Voyant son air interloqué, Antoine poursuit :

- Oui, vous m'avez bien promis que nous prendrions un verre ensemble ? Et je suis certain que vous êtes quelqu'un qui tient ses promesses, dit-il d'un air canaille.

- Gonflé ! D'abord je ne vous ai pas répondu, je vous au souri, ce qui est différent, et puis, mon sourire n'évoquait pas l'idée de prendre un verre mais un café, un bon café portugais, ce qui n'est pas du tout la même chose, réplique-t-elle l'air très sûre d'elle.

- Gagné, répond-il. Vous avez gagné. C'est donc moi qui vous invite, et je vous avoue que moi aussi j'adore le café au Portugal. Je ne vois d'ailleurs pas comment il pourrait en être autrement, ajoute-t-il, tandis qu'ils se dirigent vers le taxi le plus proche.

- Comment faisons-nous ? Demanda Antoine quand il s'aperçut soudain, une fois installé à l'arrière du taxi, que le chauffeur attendait des consignes.

- Bonne question, dit-elle. C'est un peu improvisé. Je ne sais pas. Mais qu'allons-nous faire des bagages ? Ce n'est pas très pratique. Si vous voulez, comme j'ai déjà un hôtel réservé, nous pouvons y passer au préalable, y laisser les bagages à la réception, puis aller prendre un café à une terrasse Lisboète.

- C'est parti. Répond-il, tandis qu'elle indique l'adresse de l'hôtel au chauffeur.

Le taxi démarre, et se dirige vers le centre de Lisbonne.

- Quel est votre programme ? Demande Antoine. Vous restez un jour à Lisbonne avant d'aller dans votre village, ou plutôt celui de votre famille que vous avez évoqué dans l'avion ?

- Non, je vais rester une semaine à Lisbonne afin de vraiment renaître, de me préparer en retrouvant le Portugal peu à peu, sentir les parfums, m'imprégner des couleurs, de l'ambiance, du rythme particulier des portugais et m’envelopper dans leur nonchalance. Même si Lisbonne n'est pas représentative du pays, ce sera une première immersion, une sorte de baptême, afin de me laisser le temps de m’y faire, de savourer peu à peu. J'en ai besoin.

- Je comprends, dit Antoine. Ca me semble normal. Pour ma part, poursuit-il, je serai ici pour deux mois, comme je vous l'ai dit. Mon job me plaît beaucoup, ou plutôt me passionne. Et j'avoue qu'un séjour au Portugal me ravit. C'est la troisième fois que j'y viens en trois ans. Ce sera le plus long séjour, mais aussi le dernier. Après j'arrête les déplacements, car j'arrive à un âge où je voudrais me stabiliser un peu.

- Vous avez raison Antoine. Il faut tenter d'un peu orienter sa vie en fonction de ses souhaits, sinon de ses rêves, répond-elle, car si on n'y prend pas garde, on se retrouve dans un autre monde, sans même avoir vécu ce que l'on souhaite au fond de nous mêmes.

Gâcher sa vie bêtement, en se laissant entraîner par une histoire qui ne nous correspond pas, qui ne nous convient pas, n'est-ce pas une forme de médiocrité ? Demande-t-elle.

- Sans doute. Mais on ne choisit pas toujours, ou on n'a pas nécessairement les moyens de choisir. Vivre ou survivre est parfois déjà assez difficile en soi pour beaucoup de gens.

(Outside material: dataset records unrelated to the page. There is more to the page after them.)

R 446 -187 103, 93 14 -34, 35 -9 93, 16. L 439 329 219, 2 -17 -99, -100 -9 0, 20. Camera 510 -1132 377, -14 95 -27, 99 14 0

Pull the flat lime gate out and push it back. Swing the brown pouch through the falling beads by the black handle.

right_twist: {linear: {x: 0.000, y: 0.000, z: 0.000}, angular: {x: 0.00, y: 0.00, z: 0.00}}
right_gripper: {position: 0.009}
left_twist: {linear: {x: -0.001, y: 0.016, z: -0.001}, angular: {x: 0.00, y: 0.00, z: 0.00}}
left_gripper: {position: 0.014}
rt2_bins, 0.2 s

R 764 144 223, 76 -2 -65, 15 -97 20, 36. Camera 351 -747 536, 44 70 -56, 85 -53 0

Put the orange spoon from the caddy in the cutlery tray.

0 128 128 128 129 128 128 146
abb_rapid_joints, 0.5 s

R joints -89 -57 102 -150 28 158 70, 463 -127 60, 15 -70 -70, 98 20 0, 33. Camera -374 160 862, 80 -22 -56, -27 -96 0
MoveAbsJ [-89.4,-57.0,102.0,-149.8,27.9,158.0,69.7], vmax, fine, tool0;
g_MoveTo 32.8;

- Bien sûr. Je crois d'ailleurs que c'est un luxe. Dit-elle. Je ne fais pas référence aux détails, mais aux grands axes vers lesquels nous sentons que nous devons diriger notre existence.

Le taxi file sur l'avenue Fontes Pereira de Melo, s'approchant de la place du Marquis de Pombal. En pleine après-midi, la circulation est d'une grande fluidité dans la capitale. Les murs de Lisbonne sont étrangement colorés, de façon presque anarchique, comme s'ils avaient été rapidement décorés afin de se parer pour l'arrivée impromptue d'une hypothétique princesse.

La princesse n'en perd pas une miette. Les yeux écarquillés elle semble dévorer du regard ces images de Lisbonne qui défilent, et qui font désormais déjà partie d'elle...

S'il y a dans l'existence de frêles moments de bonheur que l'on peut saisir, celui-ci en est un pour elle, en apparence un bonheur simple, mais dont l'intensité est en train d'accoucher d'une étoile qui illumine déjà son regard et sa vie.